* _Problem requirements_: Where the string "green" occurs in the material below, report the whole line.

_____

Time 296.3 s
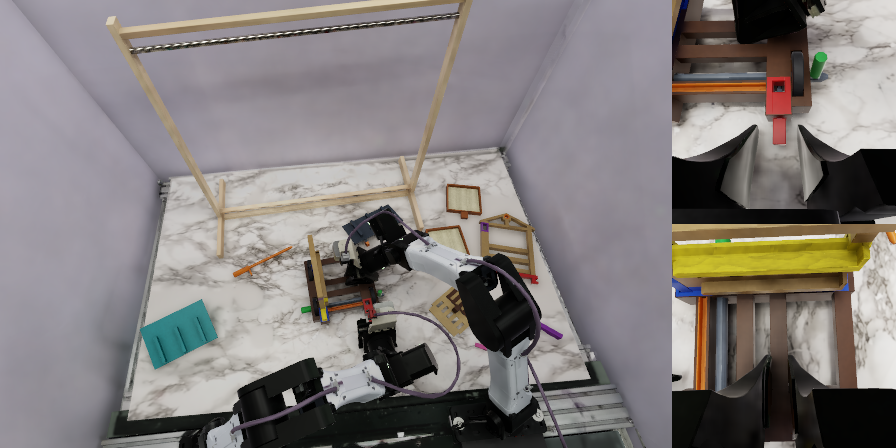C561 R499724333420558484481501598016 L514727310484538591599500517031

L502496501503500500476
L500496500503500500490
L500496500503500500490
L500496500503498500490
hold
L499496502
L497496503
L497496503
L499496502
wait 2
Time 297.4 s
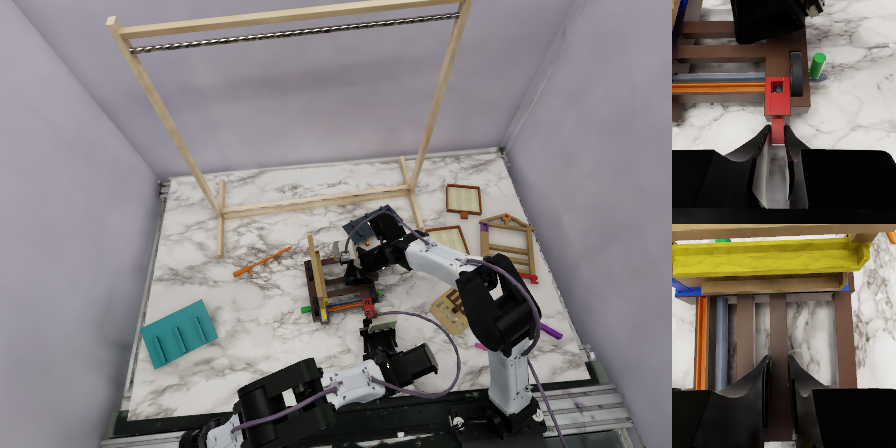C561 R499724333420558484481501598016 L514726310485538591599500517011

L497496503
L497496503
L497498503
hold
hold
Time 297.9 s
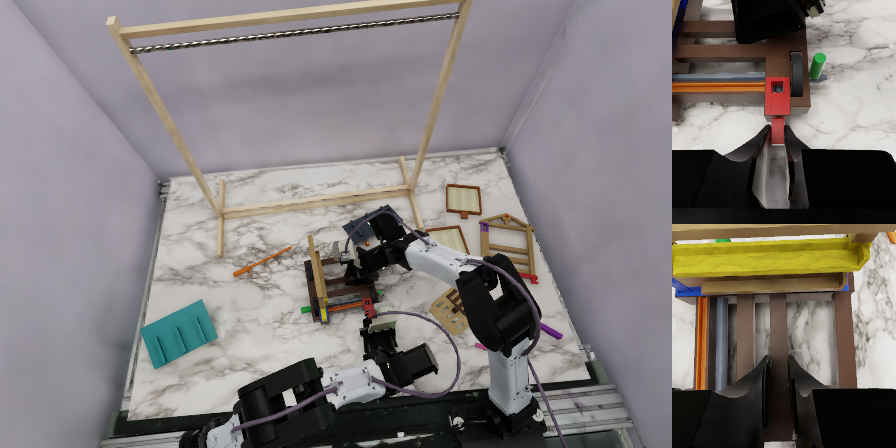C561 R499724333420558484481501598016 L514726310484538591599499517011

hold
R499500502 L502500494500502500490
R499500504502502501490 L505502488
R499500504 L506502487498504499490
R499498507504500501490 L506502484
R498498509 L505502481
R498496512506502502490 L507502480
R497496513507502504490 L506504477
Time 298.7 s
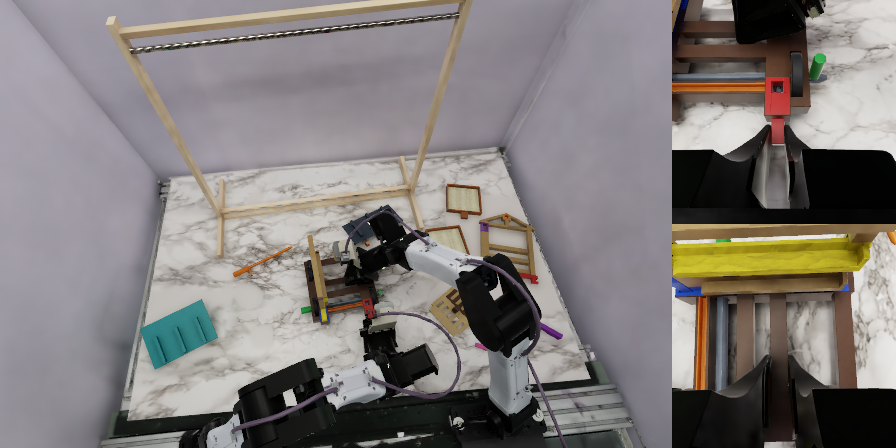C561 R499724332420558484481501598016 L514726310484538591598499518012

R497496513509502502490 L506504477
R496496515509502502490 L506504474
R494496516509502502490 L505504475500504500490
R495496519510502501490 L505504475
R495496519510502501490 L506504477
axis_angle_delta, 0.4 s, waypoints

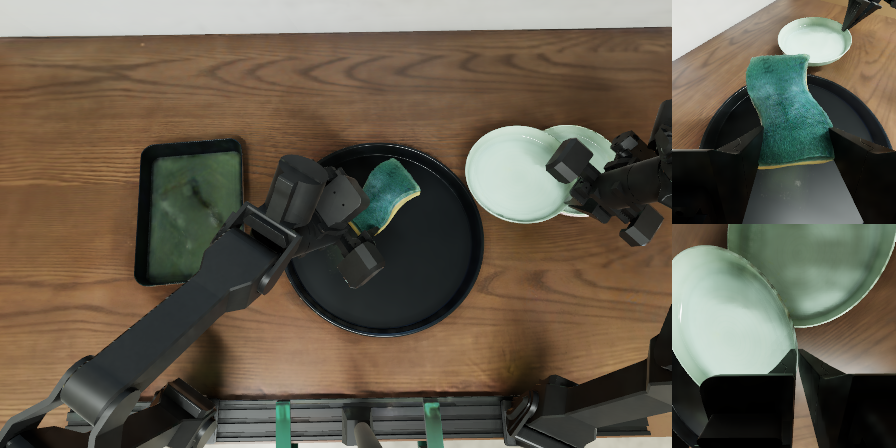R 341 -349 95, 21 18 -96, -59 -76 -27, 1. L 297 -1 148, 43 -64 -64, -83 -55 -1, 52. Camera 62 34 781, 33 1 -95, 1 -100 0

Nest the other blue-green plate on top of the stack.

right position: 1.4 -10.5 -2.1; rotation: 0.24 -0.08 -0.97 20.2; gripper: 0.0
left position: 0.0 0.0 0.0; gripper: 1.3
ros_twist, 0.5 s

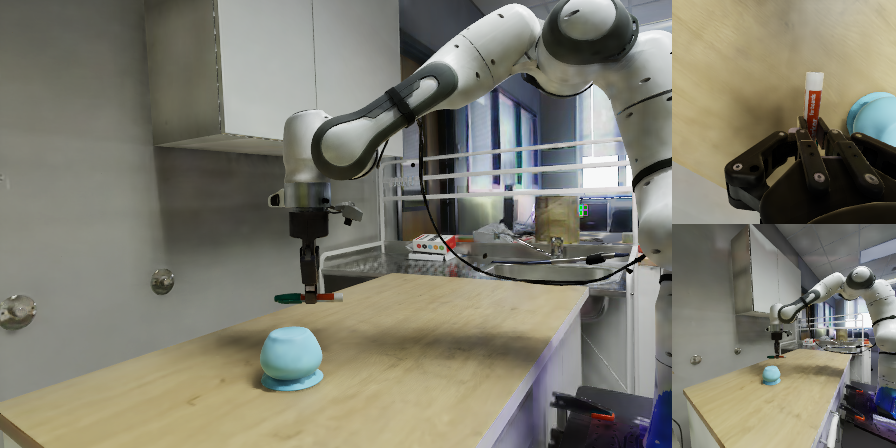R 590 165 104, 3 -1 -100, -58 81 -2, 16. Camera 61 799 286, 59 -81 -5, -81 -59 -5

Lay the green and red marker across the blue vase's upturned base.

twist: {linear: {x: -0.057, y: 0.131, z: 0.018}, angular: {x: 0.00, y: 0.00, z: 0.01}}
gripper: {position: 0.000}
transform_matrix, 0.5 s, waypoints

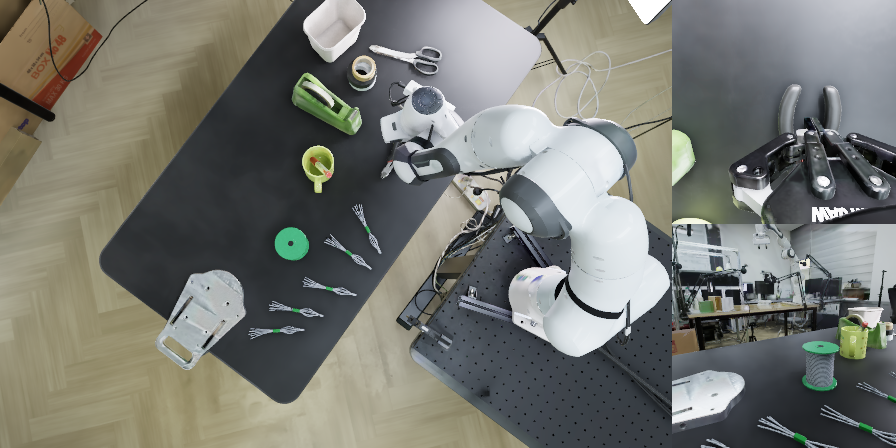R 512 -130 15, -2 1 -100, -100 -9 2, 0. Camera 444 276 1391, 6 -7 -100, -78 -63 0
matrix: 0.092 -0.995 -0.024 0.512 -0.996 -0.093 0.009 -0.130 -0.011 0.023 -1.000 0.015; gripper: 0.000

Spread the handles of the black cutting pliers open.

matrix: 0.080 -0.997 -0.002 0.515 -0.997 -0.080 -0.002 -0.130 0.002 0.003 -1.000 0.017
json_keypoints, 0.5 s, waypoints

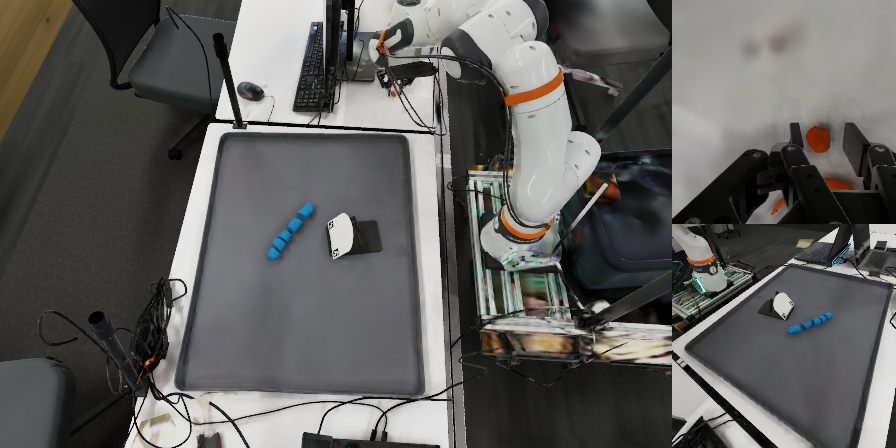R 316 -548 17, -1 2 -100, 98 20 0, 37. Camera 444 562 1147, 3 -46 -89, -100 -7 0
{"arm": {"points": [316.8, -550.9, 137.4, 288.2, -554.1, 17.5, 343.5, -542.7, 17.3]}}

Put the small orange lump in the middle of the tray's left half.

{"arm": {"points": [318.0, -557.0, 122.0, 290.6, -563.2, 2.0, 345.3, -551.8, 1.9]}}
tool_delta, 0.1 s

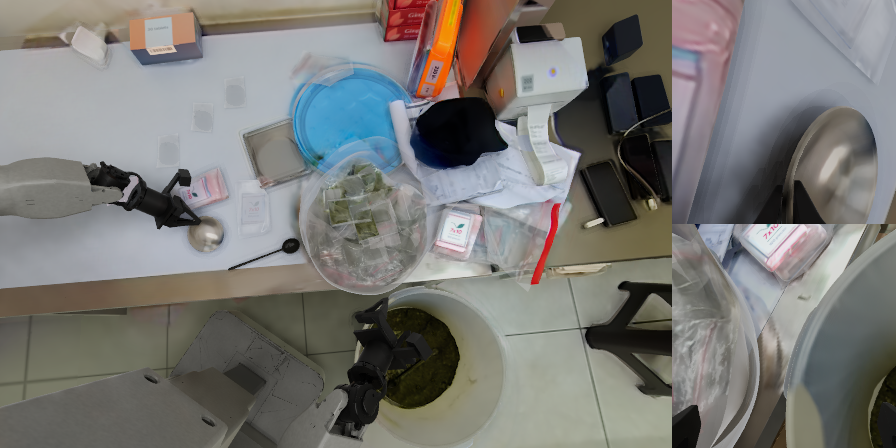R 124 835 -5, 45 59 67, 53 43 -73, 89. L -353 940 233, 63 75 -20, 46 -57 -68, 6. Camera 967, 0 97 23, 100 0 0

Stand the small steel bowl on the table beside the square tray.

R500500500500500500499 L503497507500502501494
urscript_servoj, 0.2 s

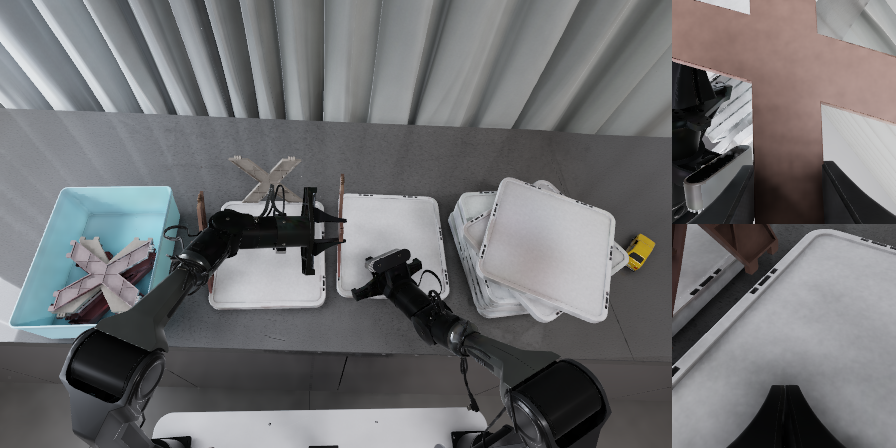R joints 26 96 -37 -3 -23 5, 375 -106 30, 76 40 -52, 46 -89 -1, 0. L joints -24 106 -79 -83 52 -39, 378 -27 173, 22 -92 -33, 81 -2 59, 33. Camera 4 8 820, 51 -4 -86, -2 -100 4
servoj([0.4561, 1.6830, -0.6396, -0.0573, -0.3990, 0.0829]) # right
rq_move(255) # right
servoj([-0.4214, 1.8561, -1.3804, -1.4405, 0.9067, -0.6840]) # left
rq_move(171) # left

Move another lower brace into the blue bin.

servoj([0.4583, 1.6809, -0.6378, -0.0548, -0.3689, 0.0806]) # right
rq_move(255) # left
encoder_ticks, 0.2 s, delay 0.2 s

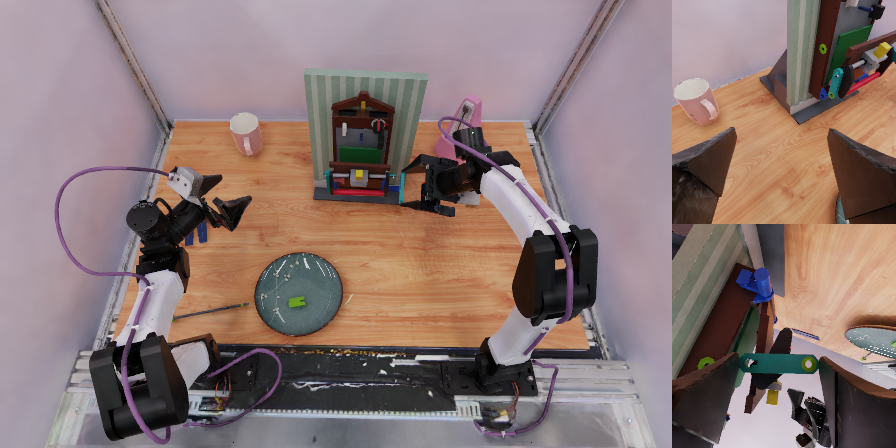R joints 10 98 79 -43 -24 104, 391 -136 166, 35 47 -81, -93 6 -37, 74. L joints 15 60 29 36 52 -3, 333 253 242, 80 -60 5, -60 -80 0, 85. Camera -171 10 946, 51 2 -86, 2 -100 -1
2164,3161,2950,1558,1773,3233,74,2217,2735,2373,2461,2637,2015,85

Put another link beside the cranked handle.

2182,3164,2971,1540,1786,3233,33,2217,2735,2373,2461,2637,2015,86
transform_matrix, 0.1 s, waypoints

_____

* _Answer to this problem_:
Nest the other blue-green plate on top of the stack.
Lay the green and red marker across the blue vase's upturned base.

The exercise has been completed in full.